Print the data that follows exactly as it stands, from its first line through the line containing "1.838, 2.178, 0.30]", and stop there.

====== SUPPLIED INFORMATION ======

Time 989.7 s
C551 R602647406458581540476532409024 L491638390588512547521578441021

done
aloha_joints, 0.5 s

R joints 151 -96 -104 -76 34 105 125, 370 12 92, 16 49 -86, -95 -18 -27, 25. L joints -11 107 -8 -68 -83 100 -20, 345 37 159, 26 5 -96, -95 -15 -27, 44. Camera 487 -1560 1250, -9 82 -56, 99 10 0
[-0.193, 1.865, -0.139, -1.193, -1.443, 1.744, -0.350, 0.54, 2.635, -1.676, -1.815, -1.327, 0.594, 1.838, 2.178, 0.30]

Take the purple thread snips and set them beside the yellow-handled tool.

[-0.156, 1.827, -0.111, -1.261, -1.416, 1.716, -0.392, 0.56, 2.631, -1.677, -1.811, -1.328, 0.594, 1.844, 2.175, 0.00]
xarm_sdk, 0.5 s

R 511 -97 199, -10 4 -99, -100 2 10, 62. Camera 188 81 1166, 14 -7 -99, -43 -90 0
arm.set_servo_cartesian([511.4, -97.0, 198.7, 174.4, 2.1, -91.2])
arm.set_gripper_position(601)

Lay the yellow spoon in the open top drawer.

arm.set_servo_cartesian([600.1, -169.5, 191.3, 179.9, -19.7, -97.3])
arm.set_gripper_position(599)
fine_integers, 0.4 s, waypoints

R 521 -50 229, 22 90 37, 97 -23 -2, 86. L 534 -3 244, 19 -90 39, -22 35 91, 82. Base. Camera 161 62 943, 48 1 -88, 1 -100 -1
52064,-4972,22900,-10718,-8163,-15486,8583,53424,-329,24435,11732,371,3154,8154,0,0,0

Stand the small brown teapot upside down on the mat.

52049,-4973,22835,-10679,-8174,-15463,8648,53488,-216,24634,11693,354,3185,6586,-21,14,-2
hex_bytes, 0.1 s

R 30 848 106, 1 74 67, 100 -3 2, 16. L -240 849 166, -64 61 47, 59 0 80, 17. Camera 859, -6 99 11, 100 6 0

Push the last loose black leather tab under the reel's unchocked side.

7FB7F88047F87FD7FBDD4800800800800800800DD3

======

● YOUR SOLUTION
Time 989.7 s
C551 R602647406458581540476532409024 L491638390588512547521578441021

done
aloha_joints, 0.5 s

R joints 151 -96 -104 -76 34 105 125, 370 12 92, 16 49 -86, -95 -18 -27, 25. L joints -11 107 -8 -68 -83 100 -20, 345 37 159, 26 5 -96, -95 -15 -27, 44. Camera 487 -1560 1250, -9 82 -56, 99 10 0
[-0.193, 1.865, -0.139, -1.193, -1.443, 1.744, -0.350, 0.54, 2.635, -1.676, -1.815, -1.327, 0.594, 1.838, 2.178, 0.30]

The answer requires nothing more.